Europe is finally taking a meaningful step toward solving one of its most persistent structural challenges: fragmentation.
For years, founders have had to navigate “27 legal systems and more than 60 national company forms”, a reality that slows down innovation before it even begins.
The Surface Breakthrough
The EU Inc. proposal directly targets this inefficiency by enabling company creation in as little as 48 hours, at a cost of just €100, and fully online.
At first glance, this feels like a breakthrough—and in many ways, it is.
But only at the surface.
The Real Problem
Because the real problem in fintech has never been incorporation. It’s execution.

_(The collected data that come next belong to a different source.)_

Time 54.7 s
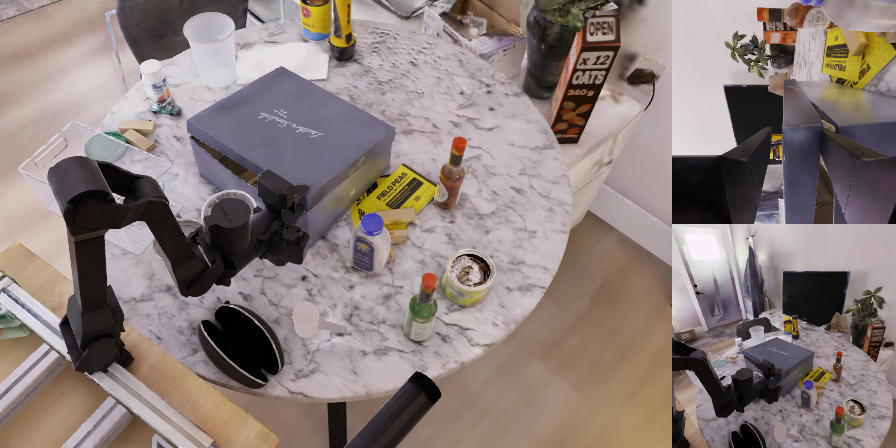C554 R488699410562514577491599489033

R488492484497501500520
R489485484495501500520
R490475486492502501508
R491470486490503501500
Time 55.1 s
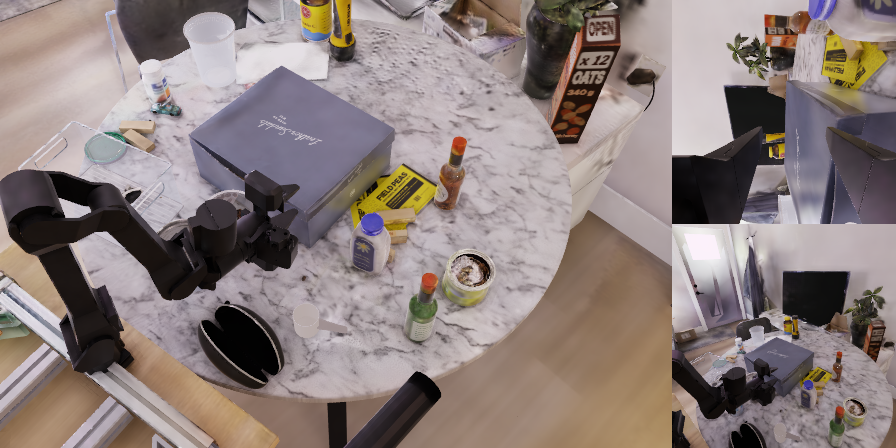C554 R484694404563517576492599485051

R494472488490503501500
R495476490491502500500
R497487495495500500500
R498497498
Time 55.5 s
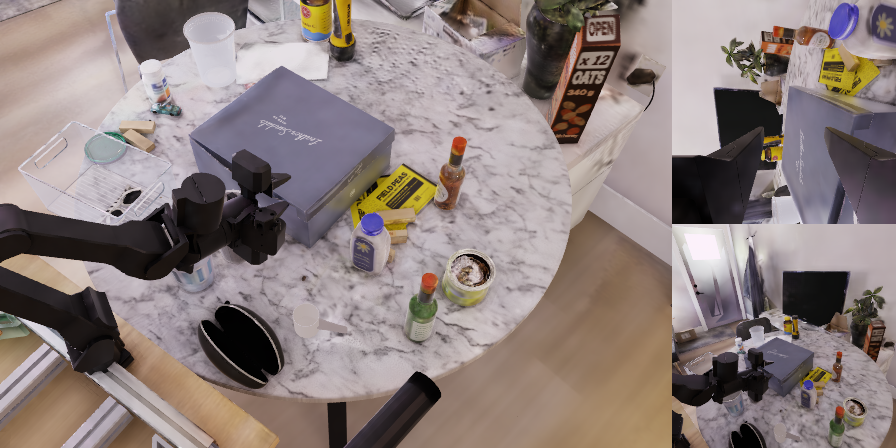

While EU Inc. simplifies structure, fintech struggles with operations. As McKinsey & Company highlights,
“regulation and compliance complexity remain among the biggest barriers to scaling financial services globally.”
McKinsey Source
The European Reality
In Europe, this challenge is even more pronounced. The European Central Bank reinforces that
“fragmentation in regulatory frameworks and supervisory practices continues to hinder cross-border financial integration.”
ECB Source
In other words, the system may become easier to enter—but it remains difficult to operate within.
The Real Bottleneck
The real friction in fintech lies in licensing, compliance, and the need to navigate multiple regulators simultaneously.
That is the true bottleneck.
According to the World Economic Forum,
“regulatory complexity and market fragmentation continue to limit fintech scalability across jurisdictions.”
WEF Source
Where Capital Is Moving
Bain & Company observes a clear shift:
“winning fintechs are increasingly those that master regulatory environments and build scalable infrastructure, not just customer-facing products.”
Bain Source
When it becomes easy to start, it becomes harder to win.
The Structural Divide
Scaling fintech in Europe is not about opening a company. It’s about moving money—efficiently, compliantly, and across borders.
The International Monetary Fund confirms that
“cross-border payment systems remain costly, slow, and operationally complex due to regulatory and infrastructure fragmentation.”
IMF Source
This is where the real divide begins to form.
On one side, companies that are easy to create.
On the other, companies that are built to operate.
Final Insight
The European Union’s ambition is clear: one unified market by 2028.
But today, that market is still in transition.
EU Inc. removes friction—but only at the entry point.
The real complexity remains embedded in how money moves, how compliance is managed, and how operations scale across jurisdictions.
Because the next generation of fintech winners in Europe won’t be defined by how quickly they incorporate.
They will be defined by how seamlessly they enter markets, move capital, stay compliant, and expand across borders.
Infrastructure is no longer just a backend decision. It is the strategy.